Rivanle khawatir jika PAM Swakarsa ini dilekatkan dengan agenda pemerintah, maka ke depan kebebasan sipil akan terancam karena dihadapkan kelompok-kelompok yang sudah disiapkan untuk menghadapi kritik dari masyarakat.

"Arahnya, negara menggunakan pendekatan keamanan untuk memuluskan narasi tunggalnya saja, sehingga menutup ruang kritik atau saran dari masyarakat sipil terhadap kebijakan-kebijakan yang kontroversial," kata Rivanle.

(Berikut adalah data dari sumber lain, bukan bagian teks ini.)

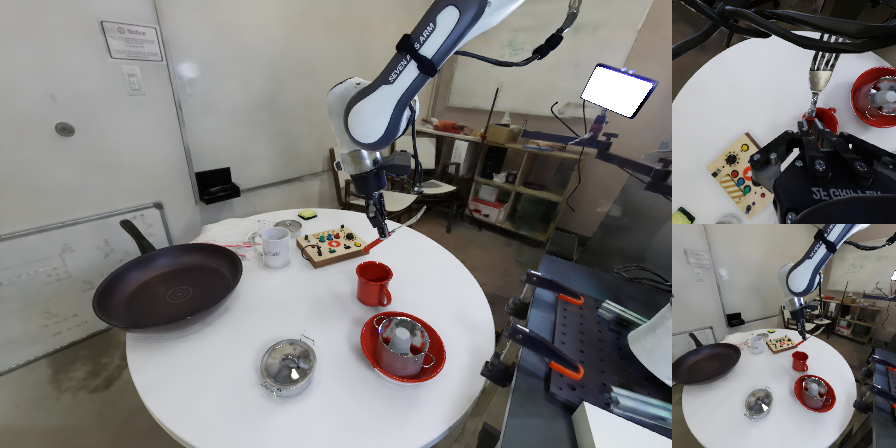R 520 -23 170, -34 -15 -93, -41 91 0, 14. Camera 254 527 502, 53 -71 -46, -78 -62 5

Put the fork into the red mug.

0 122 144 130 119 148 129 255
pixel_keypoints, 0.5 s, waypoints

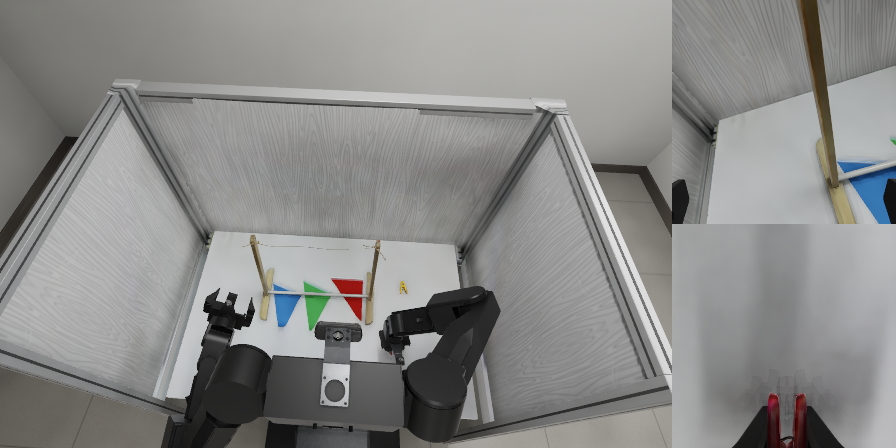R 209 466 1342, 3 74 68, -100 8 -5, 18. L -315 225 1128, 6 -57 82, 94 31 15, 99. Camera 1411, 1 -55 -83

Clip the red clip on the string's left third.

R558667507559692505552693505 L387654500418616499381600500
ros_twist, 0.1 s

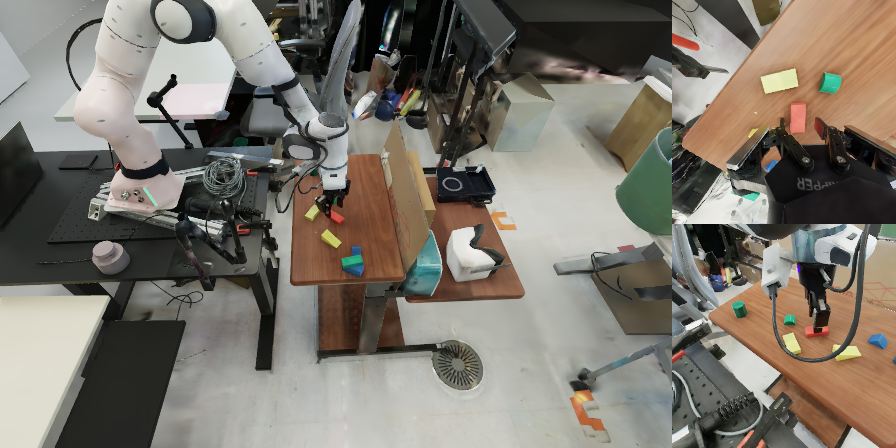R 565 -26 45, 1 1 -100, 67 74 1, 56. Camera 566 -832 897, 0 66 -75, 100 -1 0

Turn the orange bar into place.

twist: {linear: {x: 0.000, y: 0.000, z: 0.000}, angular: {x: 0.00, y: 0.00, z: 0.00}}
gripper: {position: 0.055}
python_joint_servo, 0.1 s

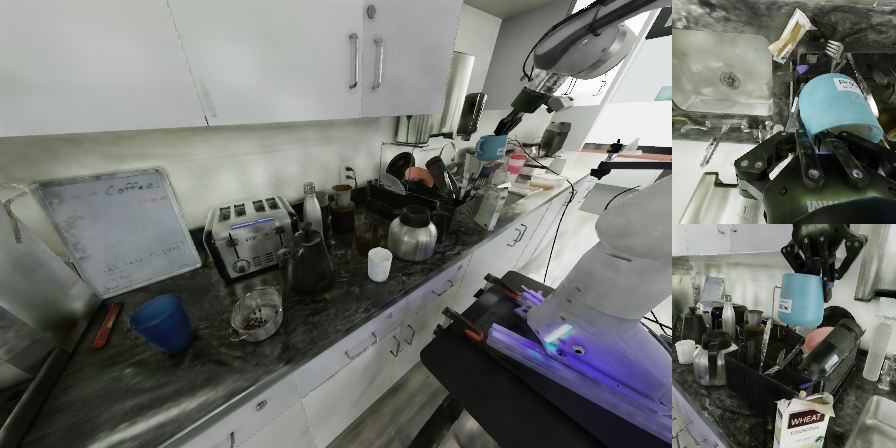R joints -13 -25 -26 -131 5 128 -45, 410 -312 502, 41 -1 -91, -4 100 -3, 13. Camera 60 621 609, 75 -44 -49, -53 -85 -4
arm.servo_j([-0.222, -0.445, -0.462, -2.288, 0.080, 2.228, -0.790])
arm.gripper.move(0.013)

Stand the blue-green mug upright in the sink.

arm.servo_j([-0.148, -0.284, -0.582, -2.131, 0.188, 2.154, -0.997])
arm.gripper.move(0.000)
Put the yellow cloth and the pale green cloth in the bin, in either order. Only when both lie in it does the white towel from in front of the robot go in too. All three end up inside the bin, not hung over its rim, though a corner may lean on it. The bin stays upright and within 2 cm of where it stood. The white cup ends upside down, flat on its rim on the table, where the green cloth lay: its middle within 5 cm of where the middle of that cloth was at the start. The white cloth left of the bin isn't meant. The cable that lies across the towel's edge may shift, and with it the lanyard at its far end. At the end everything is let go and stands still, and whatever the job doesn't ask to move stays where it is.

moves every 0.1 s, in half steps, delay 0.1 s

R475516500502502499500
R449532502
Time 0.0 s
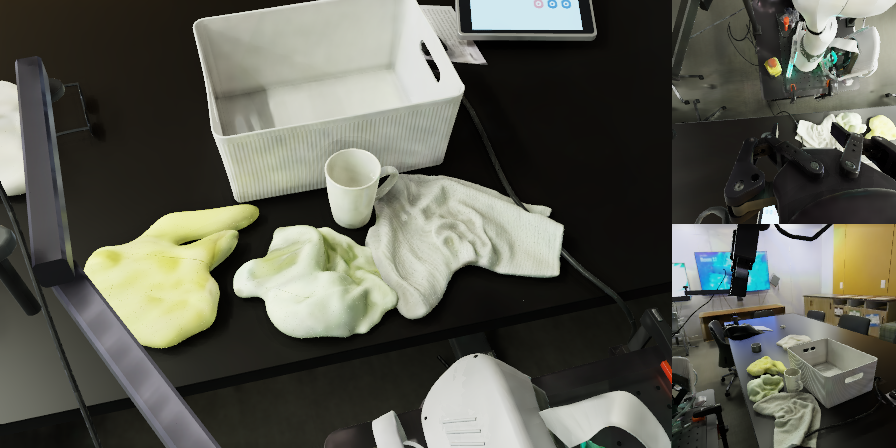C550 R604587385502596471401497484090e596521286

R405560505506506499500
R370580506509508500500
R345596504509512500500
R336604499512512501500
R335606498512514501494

Seperti apa PAM Swakarsa saat 1998?

Saat masih berstatus mahasiswa yang ikut gerakan reformasi, Usman Hamid memantau pembentukan PAM Swakarsa pada September 1998. Kemunculan PAM Swakarsa bersamaan dengan akan diadakannya Sidang Istimewa (SI) MPR 1998.

Kelompok ini menggunakan "dua tameng" yaitu nasionalis dan Islam.

"Waktu itu sasarannya adalah kami, gerakan mahasiswa, yang dituduh antinasionalis atau antikebangsaan dan didanai oleh asing, serta anti terhadap pemerintah," kata Usman.

Saat itu, narasi yang dibentuk oleh PAM Swakarsa adalah kedekataan Soeharto dan Habibie dengan para kyai.

Narasi tersebut disiarkan melalui orasi-orasi, selebaran agitasi, termasuk melalui masjid, yang isinya menuduh gerakan mahasiswa sebagai antiIslam dan antinasionalis.

"Salah satu mereka menjelaskan itu, karena kami sering berkumpul di Atmajaya, yang merupakan Universitas Katolik," lanjut Usman.

PAM Swakarsa, kenang Usman, juga menarasikan Universitas Trisakti membawa misi kristenisasi, "yang anti terhadap pemerintahan Islam".

"Tapi saat itu kan sulit membantah karena jangkauan komunikasi yang sangat terbatas, dan tidak benar. Karena kami sering berkumpul di Atmajaya itu, lebih karena kedekatan geografis dengan Gedung DPR/MPR. Kami ingin mengulangi Kembali pendudukan DPR/MPR seperti pada bulan Mei," kata Usman.